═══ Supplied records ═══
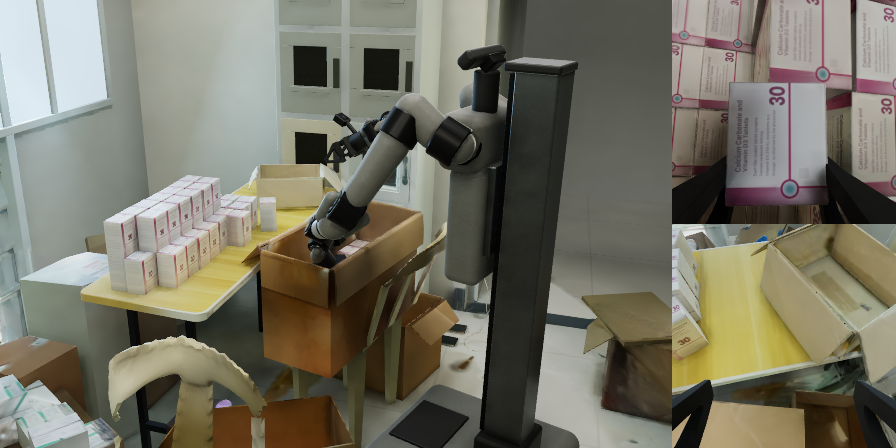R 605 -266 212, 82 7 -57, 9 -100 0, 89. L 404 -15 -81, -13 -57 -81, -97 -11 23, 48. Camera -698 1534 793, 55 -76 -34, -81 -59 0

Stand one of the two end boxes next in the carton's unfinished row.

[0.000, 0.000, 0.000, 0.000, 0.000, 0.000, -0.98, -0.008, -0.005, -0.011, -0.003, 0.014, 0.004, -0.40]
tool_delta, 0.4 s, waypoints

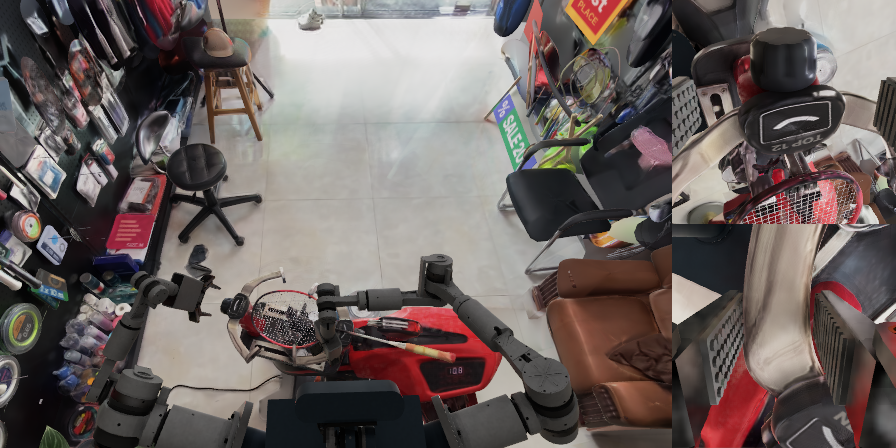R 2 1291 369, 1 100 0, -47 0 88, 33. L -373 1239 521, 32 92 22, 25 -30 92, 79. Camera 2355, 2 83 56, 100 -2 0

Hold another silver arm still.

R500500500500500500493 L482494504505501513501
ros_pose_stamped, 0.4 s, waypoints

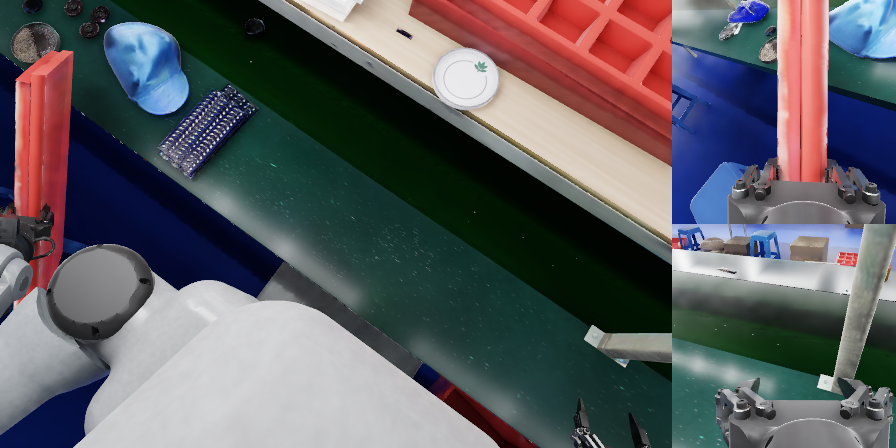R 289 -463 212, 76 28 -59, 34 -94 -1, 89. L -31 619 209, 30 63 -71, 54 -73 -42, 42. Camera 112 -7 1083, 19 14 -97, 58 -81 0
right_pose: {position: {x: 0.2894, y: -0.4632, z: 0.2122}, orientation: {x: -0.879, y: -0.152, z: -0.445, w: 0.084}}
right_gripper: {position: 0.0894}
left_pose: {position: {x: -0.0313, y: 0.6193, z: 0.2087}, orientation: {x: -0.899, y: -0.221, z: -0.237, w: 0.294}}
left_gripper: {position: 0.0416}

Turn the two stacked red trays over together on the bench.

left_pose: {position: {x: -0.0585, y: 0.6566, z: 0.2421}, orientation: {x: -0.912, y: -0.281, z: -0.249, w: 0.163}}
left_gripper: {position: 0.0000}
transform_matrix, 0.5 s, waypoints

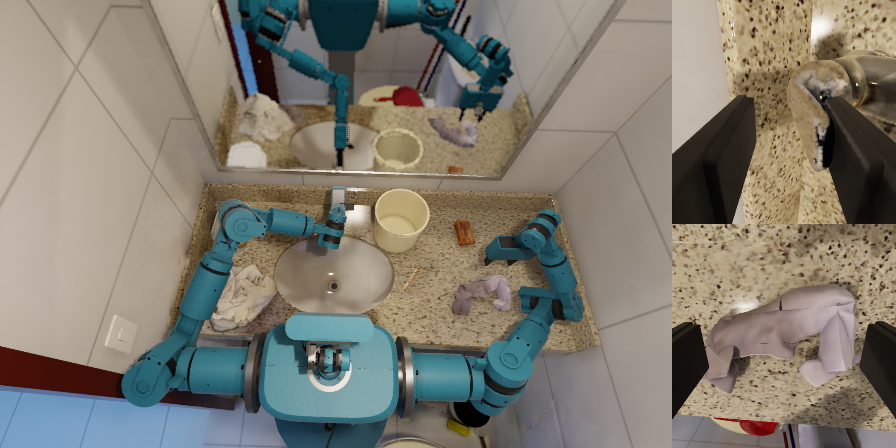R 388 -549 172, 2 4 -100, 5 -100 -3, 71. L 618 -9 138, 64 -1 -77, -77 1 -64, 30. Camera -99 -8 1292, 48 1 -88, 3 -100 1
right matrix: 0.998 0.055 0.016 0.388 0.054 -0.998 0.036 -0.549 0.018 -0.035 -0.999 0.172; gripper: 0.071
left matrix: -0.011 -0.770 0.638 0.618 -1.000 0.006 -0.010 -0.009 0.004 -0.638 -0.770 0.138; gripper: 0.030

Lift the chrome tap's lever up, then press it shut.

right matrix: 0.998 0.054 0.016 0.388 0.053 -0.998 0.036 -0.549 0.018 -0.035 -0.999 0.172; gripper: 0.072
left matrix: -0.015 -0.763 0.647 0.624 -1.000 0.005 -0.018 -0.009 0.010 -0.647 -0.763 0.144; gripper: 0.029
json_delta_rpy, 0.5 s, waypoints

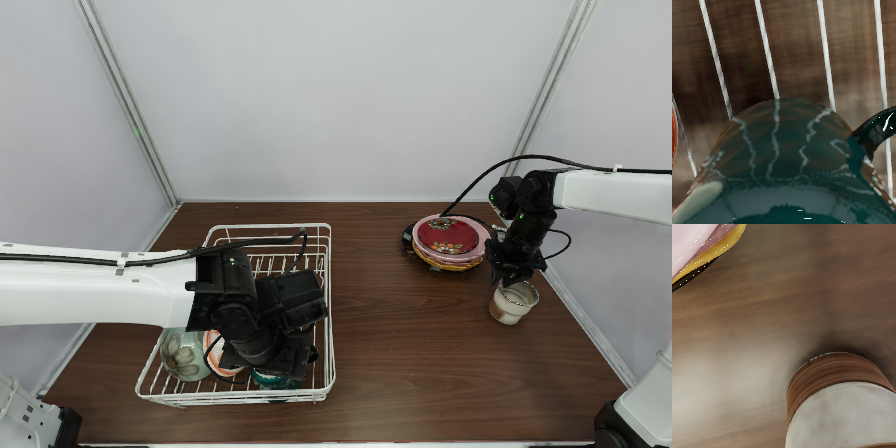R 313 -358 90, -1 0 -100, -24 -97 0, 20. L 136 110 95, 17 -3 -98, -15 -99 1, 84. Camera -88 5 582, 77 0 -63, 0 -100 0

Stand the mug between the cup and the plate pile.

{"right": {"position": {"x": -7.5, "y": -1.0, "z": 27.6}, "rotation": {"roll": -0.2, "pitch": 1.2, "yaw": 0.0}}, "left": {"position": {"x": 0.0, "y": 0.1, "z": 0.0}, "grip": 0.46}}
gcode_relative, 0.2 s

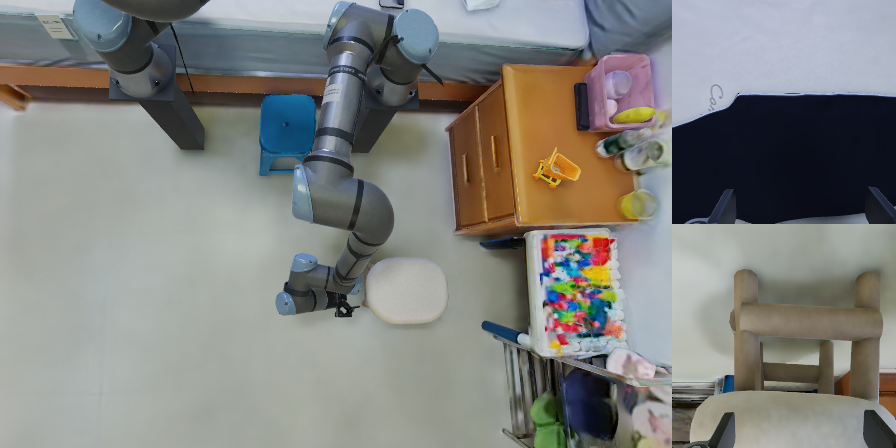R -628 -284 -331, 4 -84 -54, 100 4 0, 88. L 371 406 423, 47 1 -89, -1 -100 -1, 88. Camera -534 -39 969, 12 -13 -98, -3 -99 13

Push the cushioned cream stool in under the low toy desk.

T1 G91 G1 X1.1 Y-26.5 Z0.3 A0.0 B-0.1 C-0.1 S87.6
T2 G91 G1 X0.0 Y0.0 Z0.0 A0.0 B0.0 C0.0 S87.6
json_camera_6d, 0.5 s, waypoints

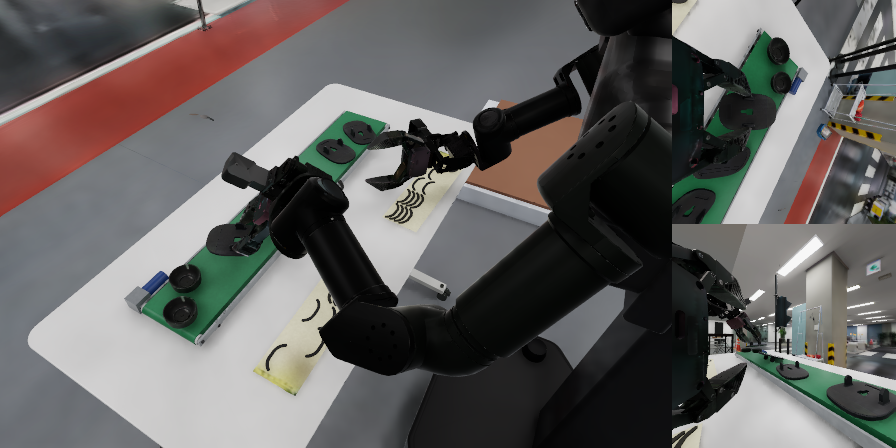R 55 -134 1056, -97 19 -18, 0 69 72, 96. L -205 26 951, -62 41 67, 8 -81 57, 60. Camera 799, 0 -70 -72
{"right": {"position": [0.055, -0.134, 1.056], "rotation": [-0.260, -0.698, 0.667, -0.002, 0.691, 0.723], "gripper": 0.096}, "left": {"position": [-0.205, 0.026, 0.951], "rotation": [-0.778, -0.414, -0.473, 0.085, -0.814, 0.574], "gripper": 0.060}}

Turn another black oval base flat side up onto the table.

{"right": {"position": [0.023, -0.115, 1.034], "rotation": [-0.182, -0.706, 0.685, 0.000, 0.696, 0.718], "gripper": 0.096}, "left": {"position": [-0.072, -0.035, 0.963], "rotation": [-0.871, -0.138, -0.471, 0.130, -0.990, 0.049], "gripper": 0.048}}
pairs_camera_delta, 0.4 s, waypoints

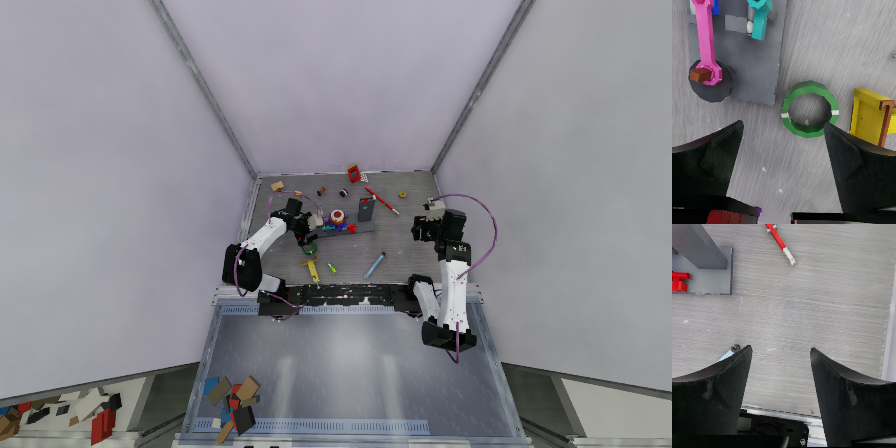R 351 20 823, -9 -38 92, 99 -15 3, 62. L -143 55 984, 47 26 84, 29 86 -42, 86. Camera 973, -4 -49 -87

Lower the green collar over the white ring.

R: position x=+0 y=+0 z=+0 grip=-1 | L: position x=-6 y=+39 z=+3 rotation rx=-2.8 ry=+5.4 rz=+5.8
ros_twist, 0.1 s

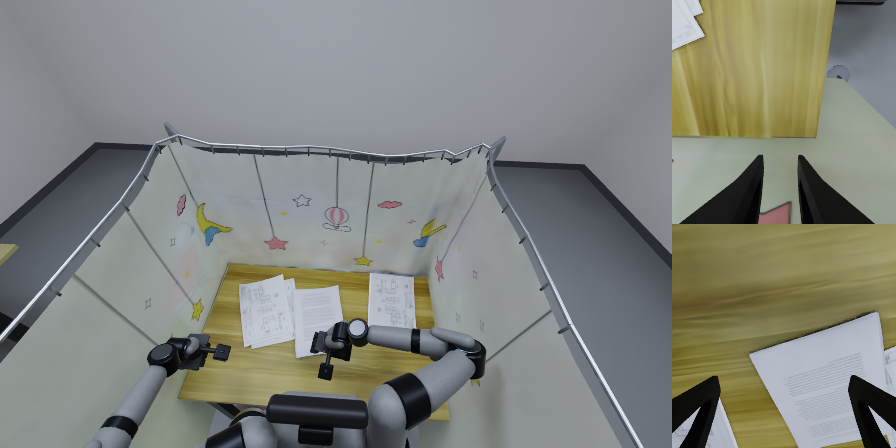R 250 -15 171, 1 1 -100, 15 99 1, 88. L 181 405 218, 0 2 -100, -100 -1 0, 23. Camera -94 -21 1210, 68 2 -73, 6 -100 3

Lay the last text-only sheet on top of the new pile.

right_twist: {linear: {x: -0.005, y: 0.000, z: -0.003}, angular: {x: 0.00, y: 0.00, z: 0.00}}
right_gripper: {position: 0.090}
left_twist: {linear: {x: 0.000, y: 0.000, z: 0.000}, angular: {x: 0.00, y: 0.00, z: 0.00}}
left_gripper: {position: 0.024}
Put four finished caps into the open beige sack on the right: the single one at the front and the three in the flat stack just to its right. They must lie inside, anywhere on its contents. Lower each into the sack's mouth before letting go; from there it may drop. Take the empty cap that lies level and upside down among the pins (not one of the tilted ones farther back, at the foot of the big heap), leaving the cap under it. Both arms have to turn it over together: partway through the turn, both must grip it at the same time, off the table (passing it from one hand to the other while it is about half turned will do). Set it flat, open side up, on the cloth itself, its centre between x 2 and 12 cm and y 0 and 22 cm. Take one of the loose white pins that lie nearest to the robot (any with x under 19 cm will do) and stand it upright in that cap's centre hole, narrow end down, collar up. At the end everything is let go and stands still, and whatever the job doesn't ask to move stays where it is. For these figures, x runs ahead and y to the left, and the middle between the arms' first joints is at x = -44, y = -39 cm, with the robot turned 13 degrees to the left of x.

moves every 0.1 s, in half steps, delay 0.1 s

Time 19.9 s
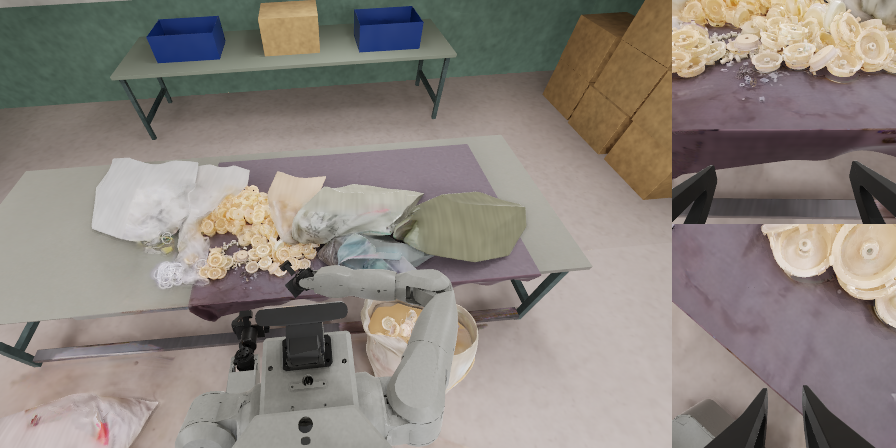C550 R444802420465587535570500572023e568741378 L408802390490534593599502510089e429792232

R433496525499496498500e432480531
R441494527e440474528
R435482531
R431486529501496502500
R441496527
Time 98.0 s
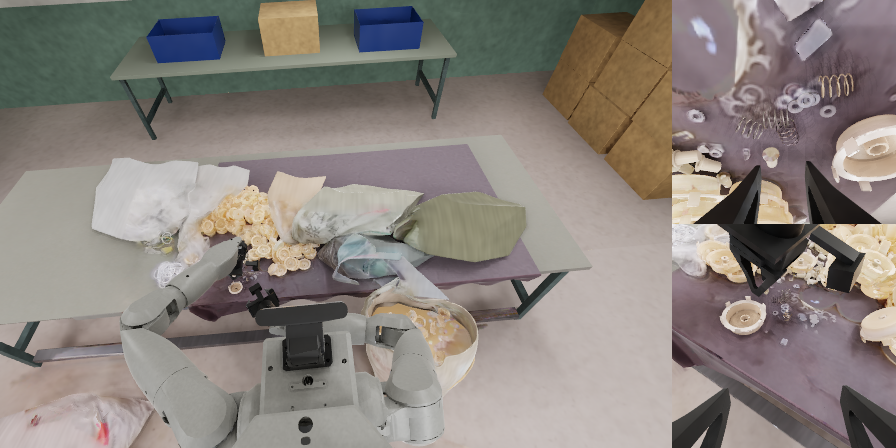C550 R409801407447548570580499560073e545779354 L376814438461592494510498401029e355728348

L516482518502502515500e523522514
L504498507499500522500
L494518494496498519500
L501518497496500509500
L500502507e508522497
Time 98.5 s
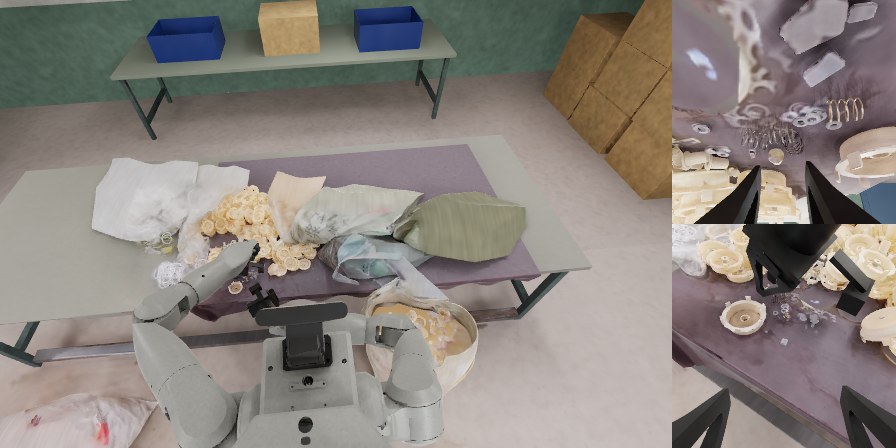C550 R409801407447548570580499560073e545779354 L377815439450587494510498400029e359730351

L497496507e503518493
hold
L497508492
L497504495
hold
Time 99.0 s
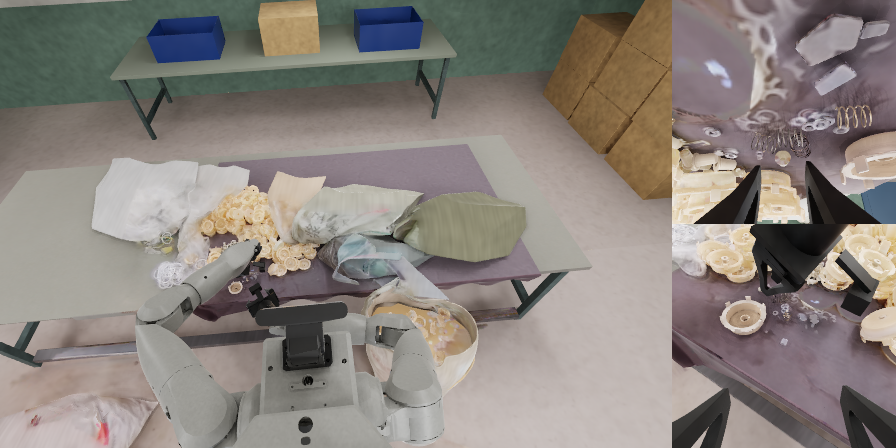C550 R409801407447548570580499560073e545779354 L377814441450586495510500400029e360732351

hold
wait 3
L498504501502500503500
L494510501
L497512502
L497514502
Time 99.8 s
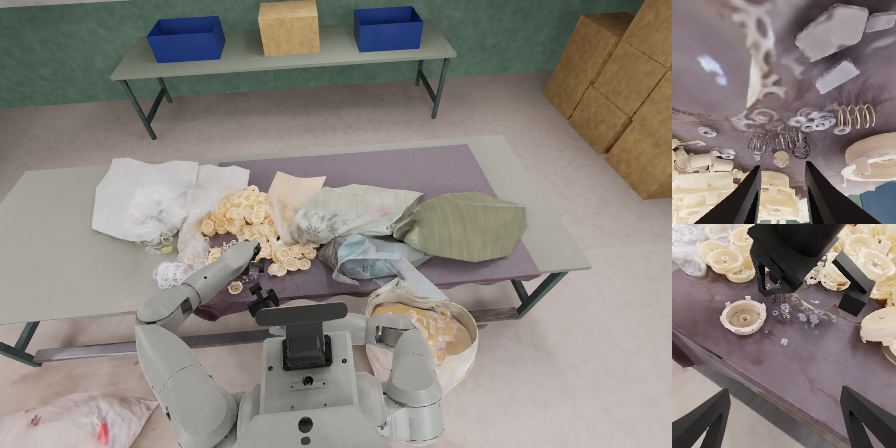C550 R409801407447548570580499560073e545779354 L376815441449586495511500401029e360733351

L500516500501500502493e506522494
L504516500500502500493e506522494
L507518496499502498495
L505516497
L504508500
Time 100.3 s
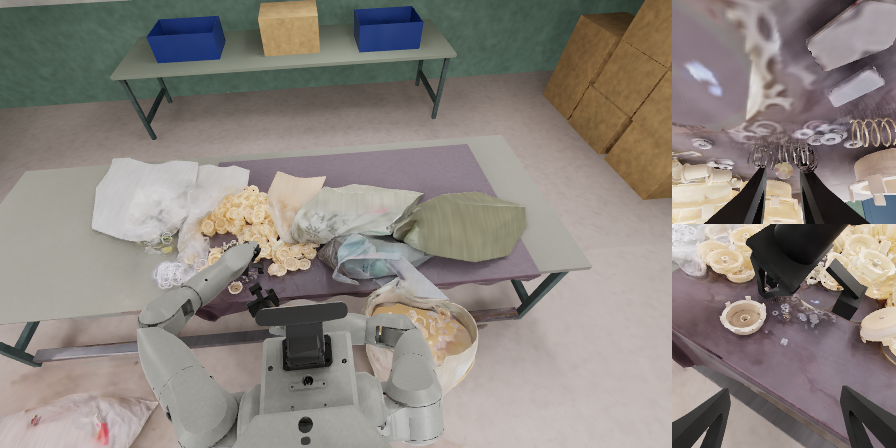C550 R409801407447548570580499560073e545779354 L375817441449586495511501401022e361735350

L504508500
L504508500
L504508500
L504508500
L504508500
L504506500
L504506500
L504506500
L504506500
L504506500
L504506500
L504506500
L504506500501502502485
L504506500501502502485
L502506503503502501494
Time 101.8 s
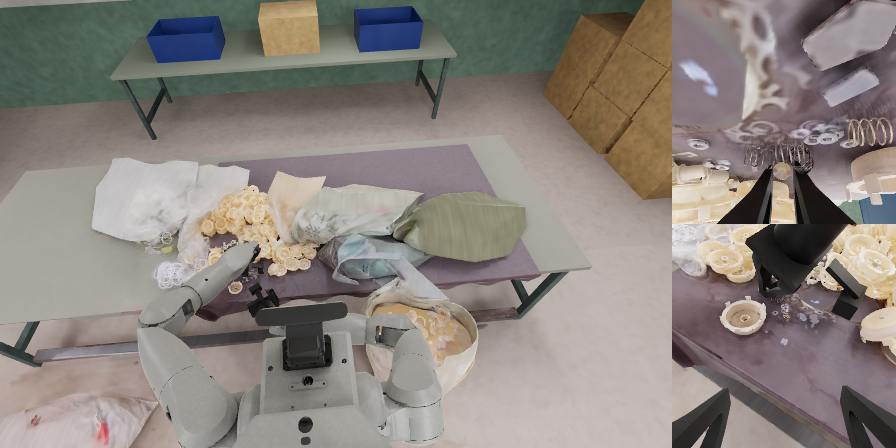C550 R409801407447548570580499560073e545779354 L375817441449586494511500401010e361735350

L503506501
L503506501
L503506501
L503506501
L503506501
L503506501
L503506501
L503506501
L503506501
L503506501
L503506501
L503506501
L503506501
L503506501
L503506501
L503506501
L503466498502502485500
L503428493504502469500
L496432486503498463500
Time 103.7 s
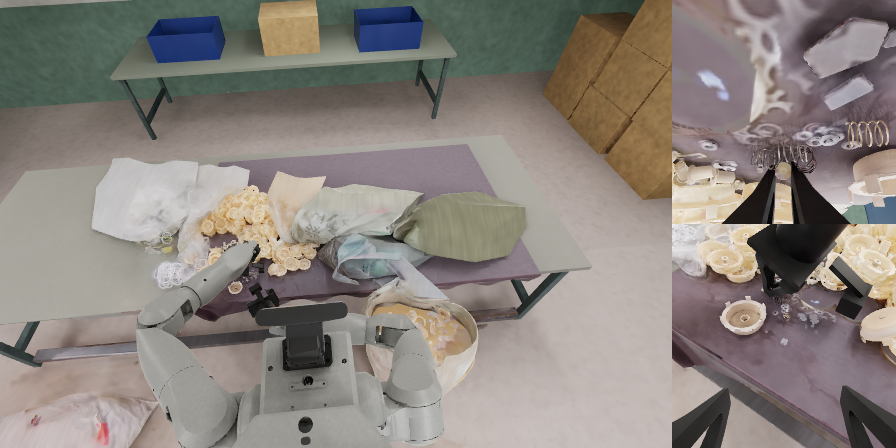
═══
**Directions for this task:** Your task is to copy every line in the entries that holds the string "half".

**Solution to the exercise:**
Put four finished caps into the open beige sack on the right: the single one at the front and the three in the flat stack just to its right. They must lie inside, anywhere on its contents. Lower each into the sack's mouth before letting go; from there it may drop. Take the empty cap that lies level and upside down among the pins (not one of the tilted ones farther back, at the foot of the big heap), leaving the cap under it. Both arms have to turn it over together: partway through the turn, both must grip it at the same time, off the table (passing it from one hand to the other while it is about half turned will do). Set it flat, open side up, on the cloth itself, its centre between x 2 and 12 cm and y 0 and 22 cm. Take one of the loose white pins that lie nearest to the robot (any with x under 19 cm will do) and stand it upright in that cap's centre hole, narrow end down, collar up. At the end everything is let go and stands still, and whatever the job doesn't ask to move stays where it is. For these figures, x runs ahead and y to the left, and the middle between the arms' first joints is at x = -44, y = -39 cm, with the robot turned 13 degrees to the left of x.
moves every 0.1 s, in half steps, delay 0.1 s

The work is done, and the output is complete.